Due to its proven performance and reliability, Arium®-water was fully implemented in the Sartorius upstream laboratory for LCMS applications. Figure 3 shows the intact mass results from a perfusion CHO cell culture, with samples taken both from inside the bioreactor and from the perfusate path (PERF).
The data reveals small differences in relative glycoform abundance between the two samples, with minimal background noise, making the results easy to interpret.
Figure 4. Comparison of Expenses Between In-House Produced Arium®-water Type I (Ultrapure Water) and Bottled Water(LCSM grade With PFAS Content Below Detection Limit)
Conclusion
This study underscores the critical role of water quality in LCMS applications. Inadequate water sources, such as in-house DI water or improperly handled bottled LCMS-grade water, can introduce contaminants that compromise the accuracy and reliability of analytical results.

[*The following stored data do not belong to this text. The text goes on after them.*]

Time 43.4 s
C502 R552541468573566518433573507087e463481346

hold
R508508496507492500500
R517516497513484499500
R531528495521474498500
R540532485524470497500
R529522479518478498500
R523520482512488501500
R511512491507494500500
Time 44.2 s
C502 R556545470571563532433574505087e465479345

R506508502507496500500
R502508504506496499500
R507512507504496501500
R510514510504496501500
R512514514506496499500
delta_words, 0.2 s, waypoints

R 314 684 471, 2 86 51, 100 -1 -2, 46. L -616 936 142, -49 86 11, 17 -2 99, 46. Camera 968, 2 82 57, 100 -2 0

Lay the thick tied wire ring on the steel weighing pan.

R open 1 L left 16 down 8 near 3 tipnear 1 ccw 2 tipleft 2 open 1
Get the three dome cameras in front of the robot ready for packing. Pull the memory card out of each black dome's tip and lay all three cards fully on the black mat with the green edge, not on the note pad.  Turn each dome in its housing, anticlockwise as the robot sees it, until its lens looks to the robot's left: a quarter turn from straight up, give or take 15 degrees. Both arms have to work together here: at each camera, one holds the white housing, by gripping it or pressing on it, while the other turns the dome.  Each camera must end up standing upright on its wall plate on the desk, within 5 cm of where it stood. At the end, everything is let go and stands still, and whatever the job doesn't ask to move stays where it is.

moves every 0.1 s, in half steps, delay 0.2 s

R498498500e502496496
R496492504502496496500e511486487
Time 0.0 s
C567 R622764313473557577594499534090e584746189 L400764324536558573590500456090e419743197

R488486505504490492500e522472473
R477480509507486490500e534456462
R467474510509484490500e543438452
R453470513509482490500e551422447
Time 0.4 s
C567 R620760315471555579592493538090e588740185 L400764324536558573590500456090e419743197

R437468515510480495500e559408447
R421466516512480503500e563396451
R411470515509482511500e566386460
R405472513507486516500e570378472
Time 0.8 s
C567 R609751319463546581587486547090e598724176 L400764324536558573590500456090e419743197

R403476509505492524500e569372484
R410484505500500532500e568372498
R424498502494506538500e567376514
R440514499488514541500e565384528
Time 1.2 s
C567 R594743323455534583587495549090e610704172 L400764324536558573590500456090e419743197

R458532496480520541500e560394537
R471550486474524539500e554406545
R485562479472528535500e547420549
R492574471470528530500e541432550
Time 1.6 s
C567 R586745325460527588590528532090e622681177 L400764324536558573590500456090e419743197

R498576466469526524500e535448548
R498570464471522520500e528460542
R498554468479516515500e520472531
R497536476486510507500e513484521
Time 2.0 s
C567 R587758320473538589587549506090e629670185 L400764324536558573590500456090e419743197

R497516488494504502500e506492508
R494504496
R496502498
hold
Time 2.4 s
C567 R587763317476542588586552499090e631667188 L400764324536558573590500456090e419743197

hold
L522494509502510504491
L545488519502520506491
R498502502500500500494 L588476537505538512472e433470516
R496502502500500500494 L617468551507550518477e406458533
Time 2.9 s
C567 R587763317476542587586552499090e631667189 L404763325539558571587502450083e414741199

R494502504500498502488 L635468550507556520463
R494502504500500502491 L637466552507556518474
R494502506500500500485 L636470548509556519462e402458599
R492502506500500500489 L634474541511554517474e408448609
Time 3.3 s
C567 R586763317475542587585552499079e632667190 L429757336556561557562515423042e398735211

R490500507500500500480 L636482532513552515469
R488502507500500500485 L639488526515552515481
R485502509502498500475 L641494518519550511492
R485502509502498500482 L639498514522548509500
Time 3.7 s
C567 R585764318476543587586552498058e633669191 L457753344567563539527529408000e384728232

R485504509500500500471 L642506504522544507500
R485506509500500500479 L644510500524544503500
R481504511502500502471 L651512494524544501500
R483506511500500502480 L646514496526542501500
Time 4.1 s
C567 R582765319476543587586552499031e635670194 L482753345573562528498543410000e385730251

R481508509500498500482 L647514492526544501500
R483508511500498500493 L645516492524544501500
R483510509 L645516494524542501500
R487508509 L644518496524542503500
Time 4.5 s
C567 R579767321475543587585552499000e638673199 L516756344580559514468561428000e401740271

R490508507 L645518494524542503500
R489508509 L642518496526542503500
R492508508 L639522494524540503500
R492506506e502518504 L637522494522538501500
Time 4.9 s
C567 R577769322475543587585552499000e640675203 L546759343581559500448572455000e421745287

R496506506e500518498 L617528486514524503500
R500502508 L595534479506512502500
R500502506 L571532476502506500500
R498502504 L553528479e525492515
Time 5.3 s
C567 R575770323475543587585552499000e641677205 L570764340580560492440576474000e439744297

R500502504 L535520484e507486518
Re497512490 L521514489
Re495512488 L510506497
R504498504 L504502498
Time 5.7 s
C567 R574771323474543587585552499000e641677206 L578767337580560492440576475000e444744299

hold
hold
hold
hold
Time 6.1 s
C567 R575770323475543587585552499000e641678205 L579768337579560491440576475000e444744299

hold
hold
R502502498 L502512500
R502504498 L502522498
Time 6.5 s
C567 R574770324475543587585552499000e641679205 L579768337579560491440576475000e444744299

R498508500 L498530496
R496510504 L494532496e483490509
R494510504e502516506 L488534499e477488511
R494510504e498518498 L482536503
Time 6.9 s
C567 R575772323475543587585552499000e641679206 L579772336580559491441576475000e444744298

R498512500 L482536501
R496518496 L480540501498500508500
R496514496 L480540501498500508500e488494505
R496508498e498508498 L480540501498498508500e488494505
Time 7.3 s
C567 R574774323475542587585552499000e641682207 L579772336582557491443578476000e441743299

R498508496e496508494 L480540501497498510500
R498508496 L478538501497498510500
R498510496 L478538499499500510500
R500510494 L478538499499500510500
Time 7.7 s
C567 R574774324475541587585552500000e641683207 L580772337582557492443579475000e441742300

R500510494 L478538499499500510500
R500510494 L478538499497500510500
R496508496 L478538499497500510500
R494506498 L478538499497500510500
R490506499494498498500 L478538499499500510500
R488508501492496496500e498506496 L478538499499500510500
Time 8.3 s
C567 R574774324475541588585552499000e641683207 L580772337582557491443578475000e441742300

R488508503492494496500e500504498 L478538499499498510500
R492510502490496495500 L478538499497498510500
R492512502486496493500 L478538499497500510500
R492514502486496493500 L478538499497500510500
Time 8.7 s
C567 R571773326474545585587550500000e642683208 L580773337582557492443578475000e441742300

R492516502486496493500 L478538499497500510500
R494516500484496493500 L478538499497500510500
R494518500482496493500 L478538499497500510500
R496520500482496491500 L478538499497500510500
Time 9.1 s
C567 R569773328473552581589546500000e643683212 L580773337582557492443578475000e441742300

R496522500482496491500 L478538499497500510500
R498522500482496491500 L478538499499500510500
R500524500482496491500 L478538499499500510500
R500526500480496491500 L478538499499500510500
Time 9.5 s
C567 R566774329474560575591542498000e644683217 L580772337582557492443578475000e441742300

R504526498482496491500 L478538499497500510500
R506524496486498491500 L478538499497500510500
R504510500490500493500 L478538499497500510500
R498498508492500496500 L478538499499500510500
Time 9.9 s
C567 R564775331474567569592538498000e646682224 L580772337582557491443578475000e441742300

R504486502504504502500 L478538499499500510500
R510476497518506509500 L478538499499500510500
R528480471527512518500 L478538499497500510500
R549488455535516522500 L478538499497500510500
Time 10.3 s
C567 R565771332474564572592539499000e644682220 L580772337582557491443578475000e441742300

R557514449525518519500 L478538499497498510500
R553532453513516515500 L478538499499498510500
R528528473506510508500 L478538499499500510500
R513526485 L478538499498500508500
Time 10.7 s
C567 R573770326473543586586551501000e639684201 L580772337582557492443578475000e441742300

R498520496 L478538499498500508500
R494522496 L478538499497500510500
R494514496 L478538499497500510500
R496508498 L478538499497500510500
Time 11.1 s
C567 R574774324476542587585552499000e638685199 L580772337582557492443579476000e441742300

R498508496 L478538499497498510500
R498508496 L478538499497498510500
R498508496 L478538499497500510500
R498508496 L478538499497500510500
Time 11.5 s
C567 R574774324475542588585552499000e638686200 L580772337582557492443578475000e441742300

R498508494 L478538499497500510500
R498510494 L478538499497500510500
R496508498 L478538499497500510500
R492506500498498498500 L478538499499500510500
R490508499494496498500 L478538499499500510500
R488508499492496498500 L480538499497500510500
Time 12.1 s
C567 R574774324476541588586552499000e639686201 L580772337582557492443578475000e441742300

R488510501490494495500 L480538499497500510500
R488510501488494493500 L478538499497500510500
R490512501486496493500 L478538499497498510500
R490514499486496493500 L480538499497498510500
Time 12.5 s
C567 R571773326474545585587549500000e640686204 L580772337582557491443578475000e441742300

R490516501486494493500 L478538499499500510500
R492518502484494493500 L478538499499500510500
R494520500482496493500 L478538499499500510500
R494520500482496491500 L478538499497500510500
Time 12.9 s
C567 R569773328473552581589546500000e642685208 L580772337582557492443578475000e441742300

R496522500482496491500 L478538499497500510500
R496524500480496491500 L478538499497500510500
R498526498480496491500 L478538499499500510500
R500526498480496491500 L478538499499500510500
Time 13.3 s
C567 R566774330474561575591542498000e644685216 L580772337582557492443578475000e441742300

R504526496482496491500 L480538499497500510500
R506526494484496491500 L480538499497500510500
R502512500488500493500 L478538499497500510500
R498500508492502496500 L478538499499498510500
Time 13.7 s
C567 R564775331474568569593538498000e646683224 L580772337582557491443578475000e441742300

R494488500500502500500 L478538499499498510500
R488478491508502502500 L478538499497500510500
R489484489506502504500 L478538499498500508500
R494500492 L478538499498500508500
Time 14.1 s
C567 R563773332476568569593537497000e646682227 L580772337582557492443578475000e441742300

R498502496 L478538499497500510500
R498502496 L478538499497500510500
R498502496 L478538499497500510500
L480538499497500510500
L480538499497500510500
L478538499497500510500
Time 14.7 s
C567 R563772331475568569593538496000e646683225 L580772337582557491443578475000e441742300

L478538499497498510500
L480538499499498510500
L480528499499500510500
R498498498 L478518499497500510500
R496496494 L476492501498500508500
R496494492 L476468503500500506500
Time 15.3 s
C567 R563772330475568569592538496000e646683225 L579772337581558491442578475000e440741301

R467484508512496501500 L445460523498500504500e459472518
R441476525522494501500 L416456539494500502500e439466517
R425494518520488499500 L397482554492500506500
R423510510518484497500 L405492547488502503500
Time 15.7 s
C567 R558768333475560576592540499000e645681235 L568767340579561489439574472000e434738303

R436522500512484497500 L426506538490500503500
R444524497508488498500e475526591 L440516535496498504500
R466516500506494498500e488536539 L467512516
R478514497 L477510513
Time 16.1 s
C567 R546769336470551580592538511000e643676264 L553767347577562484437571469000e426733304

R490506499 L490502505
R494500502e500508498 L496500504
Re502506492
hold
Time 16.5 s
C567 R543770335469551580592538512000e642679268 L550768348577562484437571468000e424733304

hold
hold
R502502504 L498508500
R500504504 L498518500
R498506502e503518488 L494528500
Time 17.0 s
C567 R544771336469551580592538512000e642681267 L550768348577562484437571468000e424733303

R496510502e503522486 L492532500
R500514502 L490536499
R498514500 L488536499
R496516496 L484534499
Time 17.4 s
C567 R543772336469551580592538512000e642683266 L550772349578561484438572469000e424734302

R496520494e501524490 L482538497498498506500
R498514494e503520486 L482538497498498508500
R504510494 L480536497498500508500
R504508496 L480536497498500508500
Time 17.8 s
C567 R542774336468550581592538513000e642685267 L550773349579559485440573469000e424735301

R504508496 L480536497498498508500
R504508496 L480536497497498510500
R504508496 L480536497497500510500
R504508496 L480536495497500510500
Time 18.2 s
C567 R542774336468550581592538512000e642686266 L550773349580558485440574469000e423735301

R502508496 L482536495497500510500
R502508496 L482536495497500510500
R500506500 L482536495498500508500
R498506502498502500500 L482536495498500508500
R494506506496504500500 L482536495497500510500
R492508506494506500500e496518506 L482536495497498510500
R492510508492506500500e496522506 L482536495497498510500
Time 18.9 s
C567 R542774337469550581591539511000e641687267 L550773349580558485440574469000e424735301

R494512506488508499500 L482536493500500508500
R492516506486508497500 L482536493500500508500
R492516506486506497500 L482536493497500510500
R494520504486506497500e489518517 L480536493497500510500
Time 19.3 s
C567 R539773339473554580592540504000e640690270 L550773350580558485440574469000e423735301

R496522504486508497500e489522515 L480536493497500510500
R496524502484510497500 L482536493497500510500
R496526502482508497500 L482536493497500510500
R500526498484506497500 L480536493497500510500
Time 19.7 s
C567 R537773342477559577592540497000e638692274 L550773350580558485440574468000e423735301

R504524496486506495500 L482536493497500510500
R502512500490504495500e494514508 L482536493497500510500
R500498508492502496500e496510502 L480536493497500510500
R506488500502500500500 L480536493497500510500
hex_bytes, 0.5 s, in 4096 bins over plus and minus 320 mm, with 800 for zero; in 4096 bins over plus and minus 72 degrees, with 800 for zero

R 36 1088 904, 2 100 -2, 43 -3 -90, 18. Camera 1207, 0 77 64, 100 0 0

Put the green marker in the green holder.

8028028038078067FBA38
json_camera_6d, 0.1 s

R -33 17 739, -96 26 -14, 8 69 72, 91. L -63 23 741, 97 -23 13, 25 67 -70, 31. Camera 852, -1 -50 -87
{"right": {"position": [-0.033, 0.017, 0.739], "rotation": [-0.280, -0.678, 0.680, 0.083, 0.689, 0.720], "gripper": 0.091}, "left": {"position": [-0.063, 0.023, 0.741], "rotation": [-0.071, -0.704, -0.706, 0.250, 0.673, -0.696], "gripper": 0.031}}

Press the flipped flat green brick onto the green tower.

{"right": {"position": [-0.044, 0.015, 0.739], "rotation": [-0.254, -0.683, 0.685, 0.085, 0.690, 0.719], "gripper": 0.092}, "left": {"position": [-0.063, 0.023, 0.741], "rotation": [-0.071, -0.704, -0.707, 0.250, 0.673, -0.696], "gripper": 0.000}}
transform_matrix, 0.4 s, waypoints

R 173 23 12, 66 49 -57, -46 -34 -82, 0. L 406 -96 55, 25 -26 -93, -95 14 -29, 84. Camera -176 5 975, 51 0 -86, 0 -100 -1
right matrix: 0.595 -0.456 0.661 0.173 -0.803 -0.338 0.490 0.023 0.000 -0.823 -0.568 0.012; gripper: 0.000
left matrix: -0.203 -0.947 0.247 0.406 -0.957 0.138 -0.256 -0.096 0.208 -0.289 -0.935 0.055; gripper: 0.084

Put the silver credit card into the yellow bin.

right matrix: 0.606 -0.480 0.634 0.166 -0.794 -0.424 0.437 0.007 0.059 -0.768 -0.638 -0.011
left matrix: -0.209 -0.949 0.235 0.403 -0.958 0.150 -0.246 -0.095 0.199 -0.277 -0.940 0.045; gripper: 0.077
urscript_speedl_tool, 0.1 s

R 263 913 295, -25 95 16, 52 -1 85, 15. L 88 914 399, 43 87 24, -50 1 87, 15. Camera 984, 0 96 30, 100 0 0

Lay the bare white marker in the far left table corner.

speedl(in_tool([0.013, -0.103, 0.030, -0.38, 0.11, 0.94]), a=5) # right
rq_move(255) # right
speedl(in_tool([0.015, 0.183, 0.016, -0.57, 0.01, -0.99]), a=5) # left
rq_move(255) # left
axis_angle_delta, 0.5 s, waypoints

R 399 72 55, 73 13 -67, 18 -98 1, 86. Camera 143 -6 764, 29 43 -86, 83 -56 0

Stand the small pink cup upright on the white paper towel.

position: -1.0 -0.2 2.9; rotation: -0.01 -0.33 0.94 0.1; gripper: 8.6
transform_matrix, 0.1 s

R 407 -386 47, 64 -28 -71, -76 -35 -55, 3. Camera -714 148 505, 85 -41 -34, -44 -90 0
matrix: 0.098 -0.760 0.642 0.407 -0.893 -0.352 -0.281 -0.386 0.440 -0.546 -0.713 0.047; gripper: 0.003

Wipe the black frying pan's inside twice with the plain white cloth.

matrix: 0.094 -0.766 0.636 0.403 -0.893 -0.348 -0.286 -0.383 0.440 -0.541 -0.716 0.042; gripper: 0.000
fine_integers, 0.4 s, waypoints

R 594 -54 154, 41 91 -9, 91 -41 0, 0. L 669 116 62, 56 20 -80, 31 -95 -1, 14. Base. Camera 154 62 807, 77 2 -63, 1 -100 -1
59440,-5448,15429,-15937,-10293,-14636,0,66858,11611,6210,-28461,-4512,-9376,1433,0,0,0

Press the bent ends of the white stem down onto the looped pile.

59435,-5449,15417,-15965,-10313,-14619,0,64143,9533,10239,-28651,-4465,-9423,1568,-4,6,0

The use of advanced water purification systems, such as the Arium® Mini UV, ensures ultra-pure water that meets stringent quality standards, enhancing chromatographic performance and laboratory efficiency.
nvesting in in-house water purification systems is not only scientifically advantageous but also economically beneficial. Over a year, laboratories using Arium® systems can achieve significant cost savings while ensuring superior data quality. By prioritizing ultrapure water, laboratories can achieve precise, reliable, and reproducible results, cementing the foundation for advanced analytical research and applications.
References
1. Williams, S. Ghost peaks in reversed-phase gradient HPLC: a review and update. Journal of chromatography. A 1052, 1–11; 10.1016/j.chroma.2004.07.110 (2004).
2. Bendlin, H. & Eßmann, M. Reinstwasser. Planung, Realisierung, Qualifizierung von Reinstwassersystemen. 1st ed. (Maas & Peither GMP-Verl., Schopfheim, 2004).
3. Choi, J. & Chung, J. Effect of dissolved oxygen on efficiency of TOC reduction by UV at 185 nm in an ultrapure water production system. Water research 154, 21–27; 10.1016/j.watres.2019.01.037 (2019).
4. Pereira, R. V. et al. Evaluation of the effects of ultraviolet light on bacterial contaminants inoculated into whole milk and colostrum, and on colostrum immunoglobulin G. Journal of dairy science 97, 2866–2875; 10.3168/ jds.2013-7601 (2014).